The pick roller 10 is rotationally driven in a predetermined direction by a drive source such as a motor, and the sheet 9 pressed against the lower portion of the roller is delivered to the downstream side of the conveyance path 13 by frictional force. When the uppermost first sheet 9 is delivered by the pick roller 10, multiple sheets 9, such as the second and third sheets, may be delivered at the same time.

The pair of conveyance rollers 12 is arranged on the downstream side of the pick roller 10, and feeds the uppermost one sheet 9 among at least one sheet 9 delivered from the pick roller 10 to the downstream side of the conveyance path 13. That is, the pair of conveyance rollers 12 has a function that, when the multiple sheets 9 are delivered simultaneously by the pick roller 10, the paper feed roller 12a and the separation roller 12b cooperate to separate only the uppermost one sheet 9 from the multiple sheets 9 and deliver it to the downstream side.

The paper feed roller 12a is provided on the downstream side of the pick roller 10 in the conveyance path 13, and feeds the sheet 9 delivered from the pick roller 10 to a further downstream side of the conveyance path 13.

The paper feed roller 12a is rotationally driven in a predetermined rotational direction by the same drive source as the pick roller 10. The paper feed roller 12a also feeds the sheet 9 to the downstream side of the conveyance path 13 by frictional force with the sheet 9. Therefore, the paper feed roller 12a has an outer peripheral surface formed of an elastic member having a high friction coefficient, such as rubber, and is subjected to emboss processing in which many recessed portions are provided on a surface of the elastic member.

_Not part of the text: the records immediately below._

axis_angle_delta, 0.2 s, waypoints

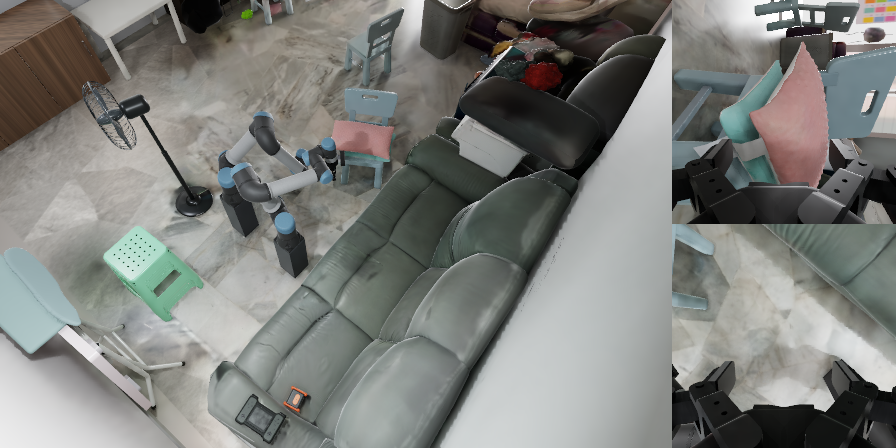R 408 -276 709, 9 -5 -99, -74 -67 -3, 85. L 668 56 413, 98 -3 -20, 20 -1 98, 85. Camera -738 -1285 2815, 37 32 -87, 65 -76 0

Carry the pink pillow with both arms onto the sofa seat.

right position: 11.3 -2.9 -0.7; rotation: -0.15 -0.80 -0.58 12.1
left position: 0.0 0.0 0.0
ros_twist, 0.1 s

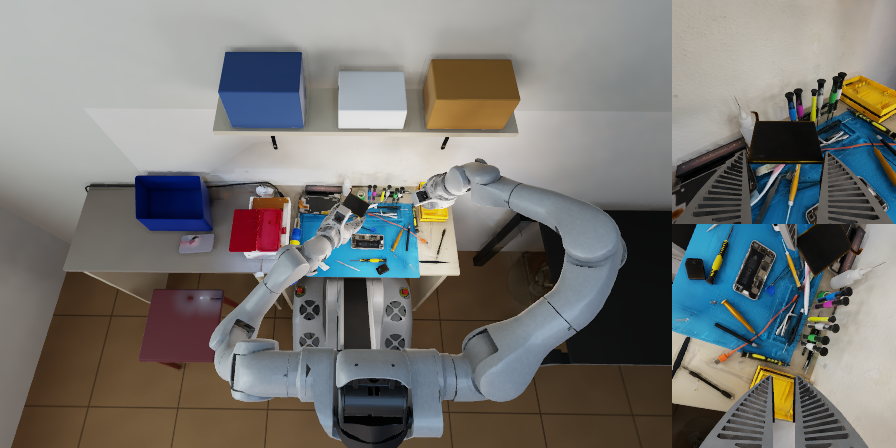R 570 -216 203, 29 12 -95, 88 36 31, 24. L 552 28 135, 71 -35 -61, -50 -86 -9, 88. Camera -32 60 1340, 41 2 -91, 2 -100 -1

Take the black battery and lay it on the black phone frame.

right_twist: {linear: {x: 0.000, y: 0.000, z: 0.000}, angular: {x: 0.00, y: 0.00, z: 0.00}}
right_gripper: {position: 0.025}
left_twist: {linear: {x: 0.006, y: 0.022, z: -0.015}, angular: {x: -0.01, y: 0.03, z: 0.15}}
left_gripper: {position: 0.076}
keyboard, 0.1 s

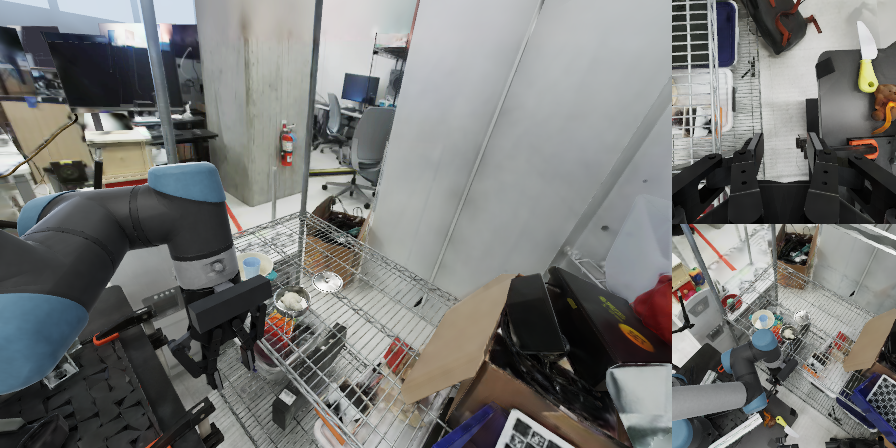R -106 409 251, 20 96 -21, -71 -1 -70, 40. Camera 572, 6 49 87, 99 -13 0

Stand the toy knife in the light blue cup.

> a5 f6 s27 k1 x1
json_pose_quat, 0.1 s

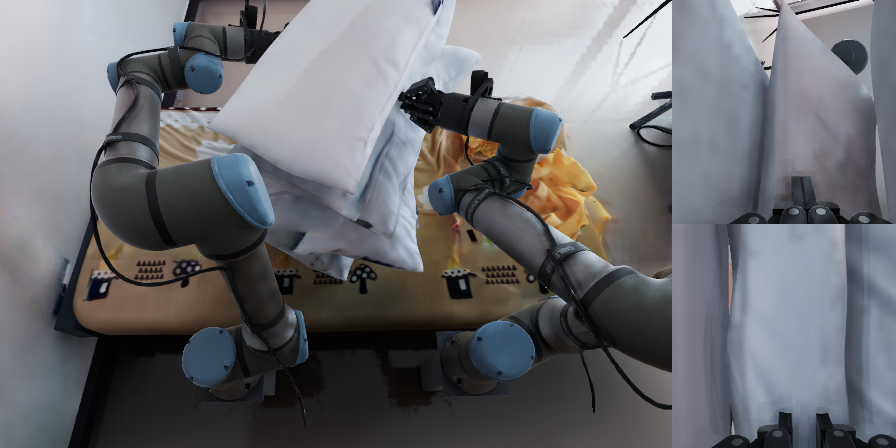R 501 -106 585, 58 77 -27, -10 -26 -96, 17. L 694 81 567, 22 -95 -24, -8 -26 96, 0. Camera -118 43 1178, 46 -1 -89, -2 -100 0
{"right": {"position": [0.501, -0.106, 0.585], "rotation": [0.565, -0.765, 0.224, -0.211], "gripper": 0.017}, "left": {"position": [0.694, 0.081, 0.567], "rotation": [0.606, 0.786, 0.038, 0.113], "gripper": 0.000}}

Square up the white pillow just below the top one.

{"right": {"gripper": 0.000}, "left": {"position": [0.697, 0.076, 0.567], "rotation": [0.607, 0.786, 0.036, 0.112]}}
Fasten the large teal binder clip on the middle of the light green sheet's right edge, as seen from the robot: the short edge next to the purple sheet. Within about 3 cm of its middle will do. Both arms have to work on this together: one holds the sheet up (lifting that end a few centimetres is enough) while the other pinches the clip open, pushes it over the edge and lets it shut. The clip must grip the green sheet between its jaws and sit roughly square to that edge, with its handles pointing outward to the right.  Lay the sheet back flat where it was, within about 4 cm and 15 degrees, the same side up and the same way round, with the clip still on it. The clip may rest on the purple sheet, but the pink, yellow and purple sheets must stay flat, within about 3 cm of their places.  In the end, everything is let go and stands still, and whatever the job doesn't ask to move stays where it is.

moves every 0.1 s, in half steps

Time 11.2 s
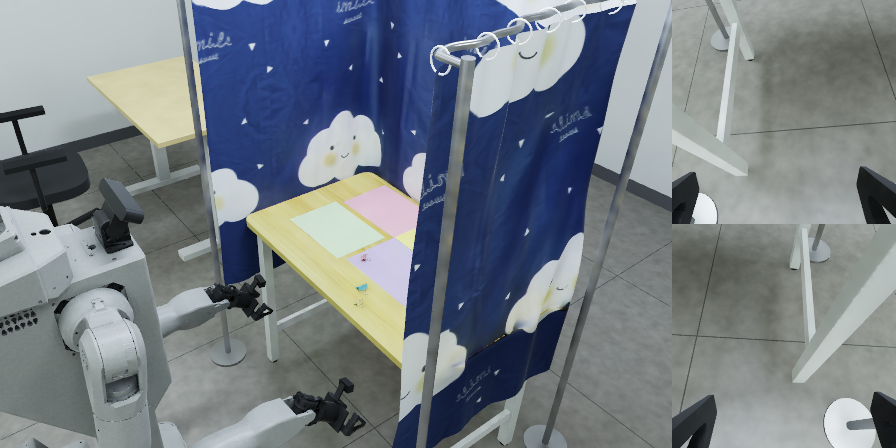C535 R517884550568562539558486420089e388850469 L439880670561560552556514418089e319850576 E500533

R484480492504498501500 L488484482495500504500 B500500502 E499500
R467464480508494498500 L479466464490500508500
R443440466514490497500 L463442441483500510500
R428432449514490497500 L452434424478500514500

The frictional force can be increased by subjecting the surface of the paper feed roller 12a to the emboss processing

The separation roller 12b is a roller that is arranged so as to face the paper feed roller 12a with the conveyance path 13 interposed therebetween, and is a roller that forms a pair with the paper feed roller 12a. The separation roller 12b is rotatable around a predetermined rotation axis, and a torque limiter is provided on the rotation axis. The separation roller 12b is arranged such that the outer peripheral surface thereof contacts the outer peripheral surface of the paper feed roller 12a, and when the paper feed roller 12a rotates, and the torque acting on the separation roller 12b exceeds a predetermined torque, the separation roller 12b is driven to rotate by the rotation of the paper feed roller 12a. The separation roller 12b stops the progress of the second and subsequent sheets 9 when multiple sheets 9 are delivered by the pick roller 10, such that only the first sheet 9 at the top can pass through a nip between the paper feed roller 12a. That is, the separation roller 12b is a roller for separating the first sheet 9 from the second and subsequent sheets 9 and feeding only the first sheet 9 to the downstream side.

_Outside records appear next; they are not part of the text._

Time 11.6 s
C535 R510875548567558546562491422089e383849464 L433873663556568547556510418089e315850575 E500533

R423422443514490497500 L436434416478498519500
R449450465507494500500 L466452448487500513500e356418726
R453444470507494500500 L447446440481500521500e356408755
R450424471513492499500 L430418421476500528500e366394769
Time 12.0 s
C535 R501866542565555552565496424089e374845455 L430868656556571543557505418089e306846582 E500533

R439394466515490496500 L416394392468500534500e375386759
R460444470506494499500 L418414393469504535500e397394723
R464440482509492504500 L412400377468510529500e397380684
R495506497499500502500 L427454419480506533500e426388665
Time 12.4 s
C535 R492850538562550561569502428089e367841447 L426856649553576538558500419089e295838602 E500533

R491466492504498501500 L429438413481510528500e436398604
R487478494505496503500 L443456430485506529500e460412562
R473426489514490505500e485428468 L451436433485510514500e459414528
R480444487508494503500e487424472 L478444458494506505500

The rotation axis of the separation roller 12b is formed so as to be movable toward the paper feed roller 12a when the paper feed cassette 8 is attached and detached. For example, when the paper feed cassette 8 is pulled out from the apparatus main body 1a (arrow A1), the separation roller 12b is separated from the paper feed roller 12a (arrow B1), and the surface of the separation roller 12b and the surface of the paper feed roller 12a are not in contact with each other. For that reason, if a jam occurs while feeding the sheets 9, by pulling out the paper feed cassette 8 from the apparatus main body 1a, the sheet 9 sandwiched between the paper feed roller 12a and the separation roller 12b can be easily removed. When the paper feed cassette 8 is attached to the apparatus main body 1a (arrow A2), the separation roller 12b approaches the paper feed roller 12a (arrow B2), and the surface of the separation roller 12b comes into contact with the surface of the paper feed roller 12a.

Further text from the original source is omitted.